LAUSR

Objective To explore the neuroprotective effect and the related mechanisms of echinacoside (ECH) in 1-methyl-4-phenyl-1,2,3,6-tetrahydropyridine (MPTP)-induced Parkinson’s disease (PD) mice. Methods Parkinson’s disease is induced in mice by MPTP and the neurobehaviors of mice in different groups are observed. Then, immunohistochemistry and Western blot analysis are adopted to measure the expression of tyrosine hydroxylase (TH) and α-synuclein in the substantia nigra (SN). The content of dopamine (DA) and other neurotransmitters in the brain is detected by high-performance liquid chromatography. The expression of nerve growth factors and inflammatory factors in SN in mice in each group is measured by quantitative polymerase chain reaction. Finally, the expression of oxidative stress-related parameters in each group is measured. Results Compared with the model group, the pole-climbing time among mice in the moderate and high-dose ECH groups is significantly reduced (P < 0.01). The rotarod staying time, as well as fore and hind-limb strides, shows a significant increase (P < 0.01), as does spontaneous activity (P < 0.01).
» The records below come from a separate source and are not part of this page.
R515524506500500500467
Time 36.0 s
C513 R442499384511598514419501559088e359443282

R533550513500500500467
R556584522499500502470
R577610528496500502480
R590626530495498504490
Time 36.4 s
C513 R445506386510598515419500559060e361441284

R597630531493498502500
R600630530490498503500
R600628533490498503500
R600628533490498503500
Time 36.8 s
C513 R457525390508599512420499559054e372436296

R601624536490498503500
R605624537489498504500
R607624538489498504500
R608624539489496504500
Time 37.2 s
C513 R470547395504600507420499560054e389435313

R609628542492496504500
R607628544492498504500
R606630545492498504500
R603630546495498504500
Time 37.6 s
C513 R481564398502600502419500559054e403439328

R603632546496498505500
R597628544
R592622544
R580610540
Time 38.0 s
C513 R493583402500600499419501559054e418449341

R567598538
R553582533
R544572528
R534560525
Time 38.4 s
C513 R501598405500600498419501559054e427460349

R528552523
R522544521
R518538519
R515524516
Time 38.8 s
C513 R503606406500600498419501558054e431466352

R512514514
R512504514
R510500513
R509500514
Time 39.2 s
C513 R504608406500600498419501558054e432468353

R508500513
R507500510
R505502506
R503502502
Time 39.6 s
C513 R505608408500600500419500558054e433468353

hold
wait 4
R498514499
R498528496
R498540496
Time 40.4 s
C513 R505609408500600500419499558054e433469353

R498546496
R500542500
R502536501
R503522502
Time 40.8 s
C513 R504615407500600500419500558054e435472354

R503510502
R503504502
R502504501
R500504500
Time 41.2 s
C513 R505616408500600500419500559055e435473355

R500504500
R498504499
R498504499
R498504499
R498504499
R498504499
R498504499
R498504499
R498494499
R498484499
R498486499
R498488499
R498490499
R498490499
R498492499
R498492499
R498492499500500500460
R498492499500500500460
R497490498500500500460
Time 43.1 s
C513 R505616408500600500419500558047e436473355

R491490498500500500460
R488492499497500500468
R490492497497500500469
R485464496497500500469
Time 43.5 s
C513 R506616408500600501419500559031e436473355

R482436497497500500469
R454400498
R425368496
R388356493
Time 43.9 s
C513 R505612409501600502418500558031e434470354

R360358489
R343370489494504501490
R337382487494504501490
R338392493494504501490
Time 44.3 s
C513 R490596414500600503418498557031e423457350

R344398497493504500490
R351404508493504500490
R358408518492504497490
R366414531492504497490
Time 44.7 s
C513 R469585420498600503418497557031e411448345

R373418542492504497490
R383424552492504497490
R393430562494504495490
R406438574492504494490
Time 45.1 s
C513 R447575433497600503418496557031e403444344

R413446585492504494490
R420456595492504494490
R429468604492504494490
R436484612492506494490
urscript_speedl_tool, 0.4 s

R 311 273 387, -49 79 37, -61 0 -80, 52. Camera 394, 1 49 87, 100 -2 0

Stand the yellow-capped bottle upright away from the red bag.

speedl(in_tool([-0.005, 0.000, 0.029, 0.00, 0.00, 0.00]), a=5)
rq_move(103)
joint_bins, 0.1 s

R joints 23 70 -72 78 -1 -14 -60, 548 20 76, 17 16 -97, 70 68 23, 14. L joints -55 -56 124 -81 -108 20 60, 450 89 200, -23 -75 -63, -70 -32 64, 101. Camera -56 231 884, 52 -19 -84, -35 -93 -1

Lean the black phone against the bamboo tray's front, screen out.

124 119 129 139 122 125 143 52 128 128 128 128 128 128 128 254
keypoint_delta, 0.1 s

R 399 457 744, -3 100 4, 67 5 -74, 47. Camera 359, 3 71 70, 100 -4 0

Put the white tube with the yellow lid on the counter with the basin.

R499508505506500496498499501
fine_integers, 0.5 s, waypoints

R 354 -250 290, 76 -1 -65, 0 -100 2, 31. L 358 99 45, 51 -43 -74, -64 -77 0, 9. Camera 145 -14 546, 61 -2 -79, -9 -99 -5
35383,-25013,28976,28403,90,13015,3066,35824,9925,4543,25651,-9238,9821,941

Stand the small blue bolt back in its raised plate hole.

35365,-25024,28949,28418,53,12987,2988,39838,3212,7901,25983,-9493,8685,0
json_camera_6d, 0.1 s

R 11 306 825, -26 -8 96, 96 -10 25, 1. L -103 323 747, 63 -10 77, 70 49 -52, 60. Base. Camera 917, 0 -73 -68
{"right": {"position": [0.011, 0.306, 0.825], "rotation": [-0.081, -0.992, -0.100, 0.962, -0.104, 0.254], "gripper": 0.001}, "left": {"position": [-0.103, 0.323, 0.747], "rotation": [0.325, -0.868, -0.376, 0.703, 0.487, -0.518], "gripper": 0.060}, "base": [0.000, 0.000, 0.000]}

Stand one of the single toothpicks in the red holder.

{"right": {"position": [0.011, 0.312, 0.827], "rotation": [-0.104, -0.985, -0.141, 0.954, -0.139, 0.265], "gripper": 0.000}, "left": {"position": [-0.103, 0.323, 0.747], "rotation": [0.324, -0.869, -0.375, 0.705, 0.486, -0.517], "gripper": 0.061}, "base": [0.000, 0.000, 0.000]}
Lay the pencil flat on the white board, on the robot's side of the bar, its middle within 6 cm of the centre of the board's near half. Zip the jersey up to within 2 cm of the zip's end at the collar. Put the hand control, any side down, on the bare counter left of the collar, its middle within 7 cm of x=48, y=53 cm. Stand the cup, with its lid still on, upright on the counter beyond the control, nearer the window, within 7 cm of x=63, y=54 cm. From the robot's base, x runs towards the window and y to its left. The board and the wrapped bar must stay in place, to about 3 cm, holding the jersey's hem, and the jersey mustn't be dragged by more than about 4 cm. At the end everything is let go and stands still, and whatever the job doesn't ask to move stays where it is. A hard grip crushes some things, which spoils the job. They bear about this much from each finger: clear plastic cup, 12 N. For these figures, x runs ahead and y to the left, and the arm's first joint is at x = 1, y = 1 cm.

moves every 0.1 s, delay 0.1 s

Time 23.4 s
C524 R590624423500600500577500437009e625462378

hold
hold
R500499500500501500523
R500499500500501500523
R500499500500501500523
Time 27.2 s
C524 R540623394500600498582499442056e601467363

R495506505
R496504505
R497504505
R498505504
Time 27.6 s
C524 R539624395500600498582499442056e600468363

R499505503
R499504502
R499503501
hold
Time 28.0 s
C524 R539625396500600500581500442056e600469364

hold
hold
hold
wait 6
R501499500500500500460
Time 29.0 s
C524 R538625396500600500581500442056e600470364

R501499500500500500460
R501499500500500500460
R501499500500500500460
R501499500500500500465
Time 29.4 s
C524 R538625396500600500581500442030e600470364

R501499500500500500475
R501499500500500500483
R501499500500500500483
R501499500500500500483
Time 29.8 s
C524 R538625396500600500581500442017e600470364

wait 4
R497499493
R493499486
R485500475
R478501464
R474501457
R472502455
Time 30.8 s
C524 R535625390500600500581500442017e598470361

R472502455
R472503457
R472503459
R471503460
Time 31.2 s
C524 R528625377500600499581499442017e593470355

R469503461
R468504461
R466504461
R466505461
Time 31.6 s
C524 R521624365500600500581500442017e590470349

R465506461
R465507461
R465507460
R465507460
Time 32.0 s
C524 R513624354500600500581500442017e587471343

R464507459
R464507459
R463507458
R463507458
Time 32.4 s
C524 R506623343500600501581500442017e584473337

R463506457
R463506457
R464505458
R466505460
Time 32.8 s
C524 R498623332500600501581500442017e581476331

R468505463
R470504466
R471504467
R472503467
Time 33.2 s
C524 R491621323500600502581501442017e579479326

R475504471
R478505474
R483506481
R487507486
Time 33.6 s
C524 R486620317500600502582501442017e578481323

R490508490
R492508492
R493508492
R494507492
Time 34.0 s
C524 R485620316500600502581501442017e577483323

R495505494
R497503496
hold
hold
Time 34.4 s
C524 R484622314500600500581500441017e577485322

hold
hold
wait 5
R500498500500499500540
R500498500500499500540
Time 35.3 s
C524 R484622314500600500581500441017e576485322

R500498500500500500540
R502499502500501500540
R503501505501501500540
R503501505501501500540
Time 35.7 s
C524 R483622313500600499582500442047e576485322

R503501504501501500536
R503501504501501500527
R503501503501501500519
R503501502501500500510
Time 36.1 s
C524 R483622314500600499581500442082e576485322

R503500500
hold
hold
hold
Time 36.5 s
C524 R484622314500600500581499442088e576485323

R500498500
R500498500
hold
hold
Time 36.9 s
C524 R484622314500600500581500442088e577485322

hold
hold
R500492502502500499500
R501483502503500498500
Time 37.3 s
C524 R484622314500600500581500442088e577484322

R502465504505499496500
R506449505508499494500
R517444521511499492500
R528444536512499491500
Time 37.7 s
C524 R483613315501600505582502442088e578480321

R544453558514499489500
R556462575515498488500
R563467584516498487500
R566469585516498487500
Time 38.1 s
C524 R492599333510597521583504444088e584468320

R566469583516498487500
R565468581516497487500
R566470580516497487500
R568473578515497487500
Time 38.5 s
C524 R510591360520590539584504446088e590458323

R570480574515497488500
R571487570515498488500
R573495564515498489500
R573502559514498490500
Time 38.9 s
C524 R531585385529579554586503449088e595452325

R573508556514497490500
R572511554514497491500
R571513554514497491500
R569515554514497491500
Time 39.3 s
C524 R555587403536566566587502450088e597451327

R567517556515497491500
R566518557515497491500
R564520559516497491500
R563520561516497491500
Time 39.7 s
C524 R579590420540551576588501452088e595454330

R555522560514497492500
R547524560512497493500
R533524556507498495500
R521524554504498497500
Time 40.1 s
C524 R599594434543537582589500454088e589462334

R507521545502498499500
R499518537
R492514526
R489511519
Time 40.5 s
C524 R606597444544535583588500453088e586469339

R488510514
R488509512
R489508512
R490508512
Moreover, the expression levels of TH, DA, glial cell line-derived neurotrophic factor, and brain-derived neurotrophic factor in SN in mice show significant increases in these two groups (P < 0.01). The content of superoxide dismutase, catalase, and glutathione peroxidase indicates significant increases in the low, moderate, and high-dose ECH groups (P < 0.01), and the content of MDA was reduced (P < 0.01). In the high-dose ECH group, the expression of interleukin (IL) 6 and tumor necrosis factor-α is significantly reduced (P < 0.01), while the expression of IL-10 shows a marked increase (P < 0.01) alongside a decrease in the expression of α-synuclein (P < 0.01). Conclusion Echinacoside improves neurobehavioral symptoms in PD mice and significantly increases the expression of TH and DA. The neuroprotective effect potentially correlates with anti-inflammation and anti-oxidation actions, promotes the expression of nerve growth factor, and reduces the accumulation of α-synuclein.